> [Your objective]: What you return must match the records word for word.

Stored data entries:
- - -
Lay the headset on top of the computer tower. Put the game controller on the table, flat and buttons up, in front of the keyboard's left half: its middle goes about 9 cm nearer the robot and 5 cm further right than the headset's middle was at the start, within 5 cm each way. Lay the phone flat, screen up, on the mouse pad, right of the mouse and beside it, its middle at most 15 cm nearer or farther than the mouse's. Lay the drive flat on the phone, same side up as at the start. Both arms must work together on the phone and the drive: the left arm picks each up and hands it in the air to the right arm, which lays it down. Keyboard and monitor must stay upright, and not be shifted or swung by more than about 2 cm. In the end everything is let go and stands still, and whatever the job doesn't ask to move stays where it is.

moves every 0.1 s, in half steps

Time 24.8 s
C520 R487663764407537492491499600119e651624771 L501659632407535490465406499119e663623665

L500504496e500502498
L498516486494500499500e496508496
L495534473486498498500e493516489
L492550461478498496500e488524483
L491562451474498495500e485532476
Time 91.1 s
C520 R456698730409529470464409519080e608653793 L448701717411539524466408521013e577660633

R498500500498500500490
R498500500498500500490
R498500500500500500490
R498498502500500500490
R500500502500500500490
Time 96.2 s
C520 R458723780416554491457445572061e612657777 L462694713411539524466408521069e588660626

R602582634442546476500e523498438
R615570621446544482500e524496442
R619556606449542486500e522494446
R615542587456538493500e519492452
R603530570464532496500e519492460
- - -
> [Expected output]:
Lay the headset on top of the computer tower. Put the game controller on the table, flat and buttons up, in front of the keyboard's left half: its middle goes about 9 cm nearer the robot and 5 cm further right than the headset's middle was at the start, within 5 cm each way. Lay the phone flat, screen up, on the mouse pad, right of the mouse and beside it, its middle at most 15 cm nearer or farther than the mouse's. Lay the drive flat on the phone, same side up as at the start. Both arms must work together on the phone and the drive: the left arm picks each up and hands it in the air to the right arm, which lays it down. Keyboard and monitor must stay upright, and not be shifted or swung by more than about 2 cm. In the end everything is let go and stands still, and whatever the job doesn't ask to move stays where it is.

moves every 0.1 s, in half steps

Time 24.8 s
C520 R487663764407537492491499600119e651624771 L501659632407535490465406499119e663623665

L500504496e500502498
L498516486494500499500e496508496
L495534473486498498500e493516489
L492550461478498496500e488524483
L491562451474498495500e485532476
Time 91.1 s
C520 R456698730409529470464409519080e608653793 L448701717411539524466408521013e577660633

R498500500498500500490
R498500500498500500490
R498500500500500500490
R498498502500500500490
R500500502500500500490
Time 96.2 s
C520 R458723780416554491457445572061e612657777 L462694713411539524466408521069e588660626

R602582634442546476500e523498438
R615570621446544482500e524496442
R619556606449542486500e522494446
R615542587456538493500e519492452
R603530570464532496500e519492460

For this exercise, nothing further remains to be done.